The Reproductive Health Equity Act was the first step in ensuring abortion rights in Colorado, said Laura Chapin, a communications consultant for Cobalt, a Colorado abortion-rights group.

“We view this as a two-step process. We got the state law passed, and it’s something that’s broadly supported by a wide cross section of Coloradans. The next step will be a constitutional measure and we’re looking at doing that in 2024,” Chapin said.

Enshrining abortion rights in the Colorado Constitution would make them harder to repeal if the administration changes, Coleman-Minahan said.

Cobalt and abortion-rights advocates also aim to repeal Colorado’s constitutional amendment approved in 1984 by a less than 1% margin that prohibited the use of public funds to support abortion in the state.

The amendment affects state employees, whose insurance cannot cover abortion, as well as Medicaid patients, placing more pressure on external abortion funding like Cobalt’s, which is increasingly under pressure as more women seek assistance.

Abortion-rights advocates aim to pass a constitutional amendment in Colorado to protect abortion in response to the U.S. Supreme Court’s ruling striking down Roe v. Wade on June 24. (Jerry McBride/Durango Herald file)

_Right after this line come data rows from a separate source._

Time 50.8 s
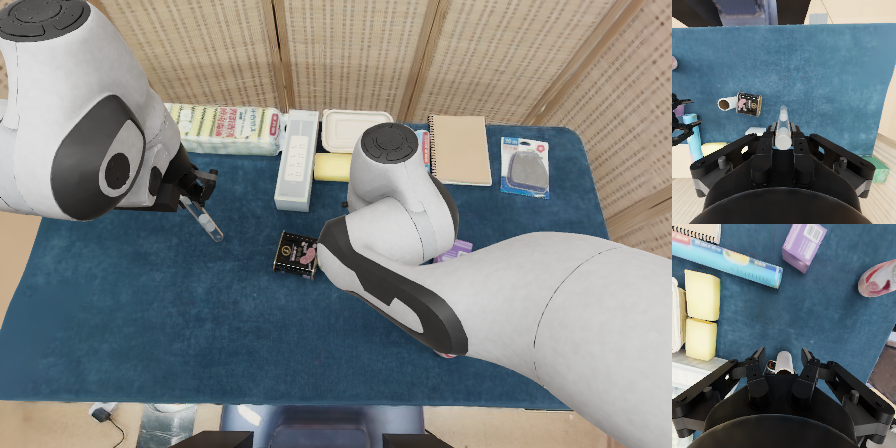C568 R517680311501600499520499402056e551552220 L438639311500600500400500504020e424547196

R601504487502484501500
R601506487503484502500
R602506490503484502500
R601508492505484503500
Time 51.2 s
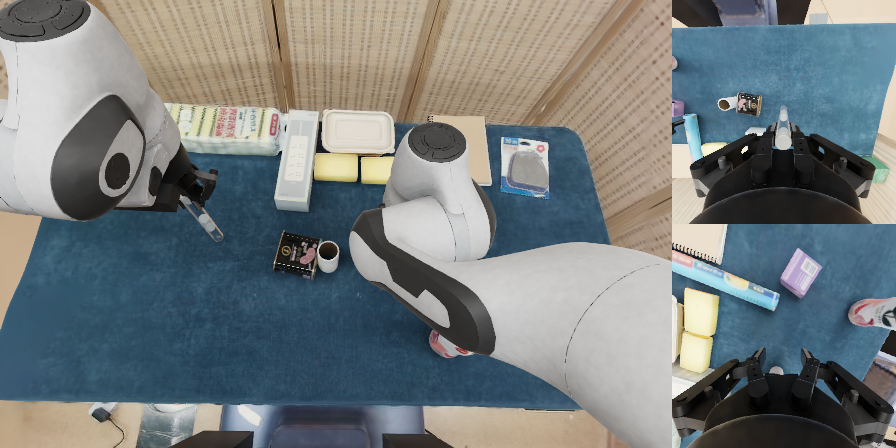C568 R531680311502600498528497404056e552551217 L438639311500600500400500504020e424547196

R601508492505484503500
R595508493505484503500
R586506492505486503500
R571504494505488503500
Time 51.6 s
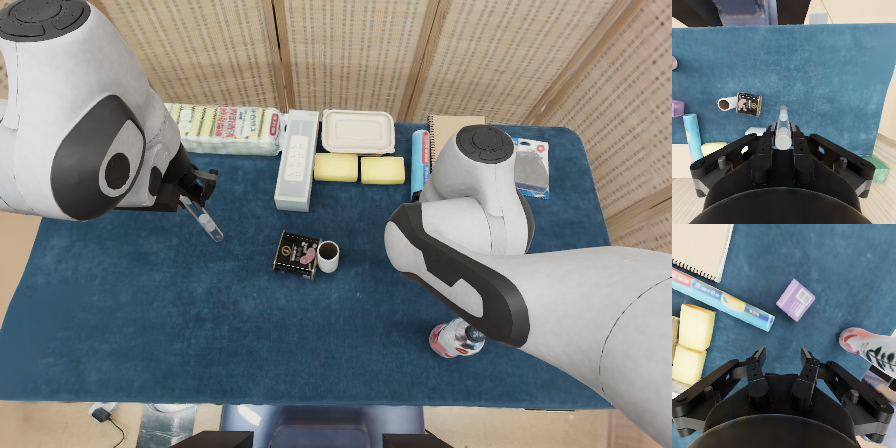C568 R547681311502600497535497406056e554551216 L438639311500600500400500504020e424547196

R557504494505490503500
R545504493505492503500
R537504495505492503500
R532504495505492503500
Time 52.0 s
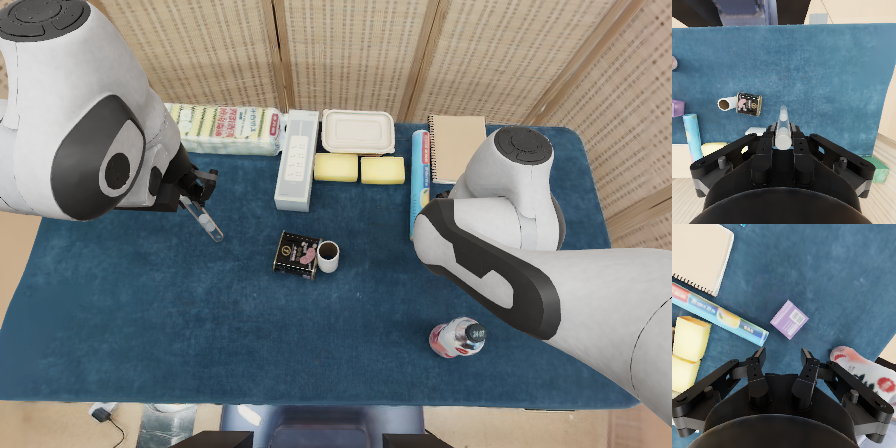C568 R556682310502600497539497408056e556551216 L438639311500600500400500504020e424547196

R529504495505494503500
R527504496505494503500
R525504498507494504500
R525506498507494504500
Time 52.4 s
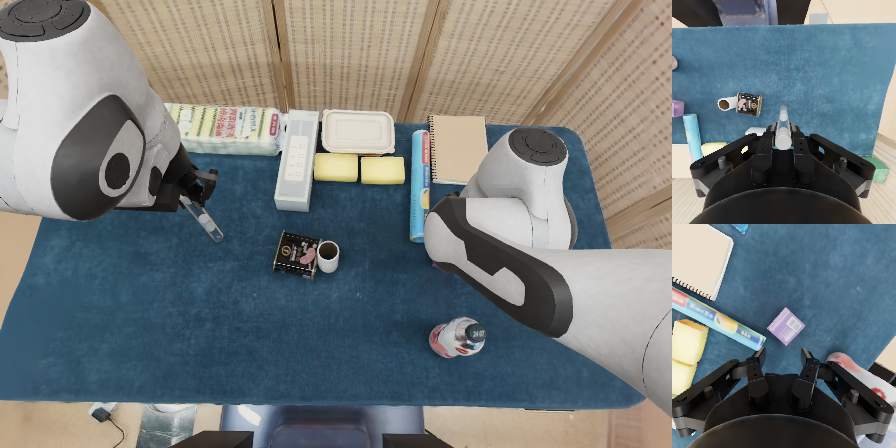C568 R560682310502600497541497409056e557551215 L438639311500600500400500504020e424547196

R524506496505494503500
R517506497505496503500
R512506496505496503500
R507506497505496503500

Coleman-Minahan said abortion advocates should also look to reverse Colorado’s parental notification law, which requires those younger than 18 to tell their parent before they get an abortion.

The law poses a significant barrier to anyone younger than 18 trying to come to Colorado from another state, and traumatizes young people, Coleman-Minahan said.

But both Coleman-Minahan and Chapin acknowledged that, even with state efforts, federal protections are the only way to fully guarantee abortion rights and ensure unimpeded access in Colorado.

“Providers are doing their absolute best, but there’s no way in a larger sense that abortion remains accessible when half the country shuts it down,” Chapin said.

Though the Supreme Court’s ruling has grim implications for abortion providers and advocates in Colorado, Tocce maintains hope.

“I am confident that we live in a state that has been proactive in protecting abortion access, and that as more and more things like this come down, we will figure out a way to keep both patients and providers safe and protected here in Colorado,” she said.